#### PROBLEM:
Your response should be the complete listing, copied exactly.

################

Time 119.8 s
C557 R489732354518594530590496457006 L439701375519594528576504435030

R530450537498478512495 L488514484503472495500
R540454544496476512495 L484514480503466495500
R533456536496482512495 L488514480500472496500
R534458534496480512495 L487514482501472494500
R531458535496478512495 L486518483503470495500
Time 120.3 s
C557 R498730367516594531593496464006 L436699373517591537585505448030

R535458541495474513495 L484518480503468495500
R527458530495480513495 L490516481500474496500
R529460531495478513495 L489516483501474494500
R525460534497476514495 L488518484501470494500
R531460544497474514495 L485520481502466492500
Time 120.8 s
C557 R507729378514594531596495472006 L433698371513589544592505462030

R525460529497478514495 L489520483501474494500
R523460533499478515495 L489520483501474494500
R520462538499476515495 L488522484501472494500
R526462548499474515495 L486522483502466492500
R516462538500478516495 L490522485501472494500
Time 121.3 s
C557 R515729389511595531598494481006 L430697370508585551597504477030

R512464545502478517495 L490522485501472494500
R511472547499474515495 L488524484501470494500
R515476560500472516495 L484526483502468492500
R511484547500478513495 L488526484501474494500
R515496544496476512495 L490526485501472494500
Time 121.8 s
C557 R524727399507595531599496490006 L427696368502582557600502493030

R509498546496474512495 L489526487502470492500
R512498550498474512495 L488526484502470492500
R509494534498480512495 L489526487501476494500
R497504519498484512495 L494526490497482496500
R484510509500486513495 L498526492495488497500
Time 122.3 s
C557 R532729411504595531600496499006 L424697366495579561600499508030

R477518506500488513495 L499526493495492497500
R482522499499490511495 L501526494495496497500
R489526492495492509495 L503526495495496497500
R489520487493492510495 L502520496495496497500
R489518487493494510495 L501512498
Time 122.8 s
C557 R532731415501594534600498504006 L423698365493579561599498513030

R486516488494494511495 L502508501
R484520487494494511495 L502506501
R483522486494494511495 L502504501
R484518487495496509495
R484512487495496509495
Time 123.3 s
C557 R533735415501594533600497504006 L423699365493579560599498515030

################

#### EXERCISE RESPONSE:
Time 119.8 s
C557 R489732354518594530590496457006 L439701375519594528576504435030

R530450537498478512495 L488514484503472495500
R540454544496476512495 L484514480503466495500
R533456536496482512495 L488514480500472496500
R534458534496480512495 L487514482501472494500
R531458535496478512495 L486518483503470495500
Time 120.3 s
C557 R498730367516594531593496464006 L436699373517591537585505448030

R535458541495474513495 L484518480503468495500
R527458530495480513495 L490516481500474496500
R529460531495478513495 L489516483501474494500
R525460534497476514495 L488518484501470494500
R531460544497474514495 L485520481502466492500
Time 120.8 s
C557 R507729378514594531596495472006 L433698371513589544592505462030

R525460529497478514495 L489520483501474494500
R523460533499478515495 L489520483501474494500
R520462538499476515495 L488522484501472494500
R526462548499474515495 L486522483502466492500
R516462538500478516495 L490522485501472494500
Time 121.3 s
C557 R515729389511595531598494481006 L430697370508585551597504477030

R512464545502478517495 L490522485501472494500
R511472547499474515495 L488524484501470494500
R515476560500472516495 L484526483502468492500
R511484547500478513495 L488526484501474494500
R515496544496476512495 L490526485501472494500
Time 121.8 s
C557 R524727399507595531599496490006 L427696368502582557600502493030

R509498546496474512495 L489526487502470492500
R512498550498474512495 L488526484502470492500
R509494534498480512495 L489526487501476494500
R497504519498484512495 L494526490497482496500
R484510509500486513495 L498526492495488497500
Time 122.3 s
C557 R532729411504595531600496499006 L424697366495579561600499508030

R477518506500488513495 L499526493495492497500
R482522499499490511495 L501526494495496497500
R489526492495492509495 L503526495495496497500
R489520487493492510495 L502520496495496497500
R489518487493494510495 L501512498
Time 122.8 s
C557 R532731415501594534600498504006 L423698365493579561599498513030

R486516488494494511495 L502508501
R484520487494494511495 L502506501
R483522486494494511495 L502504501
R484518487495496509495
R484512487495496509495
Time 123.3 s
C557 R533735415501594533600497504006 L423699365493579560599498515030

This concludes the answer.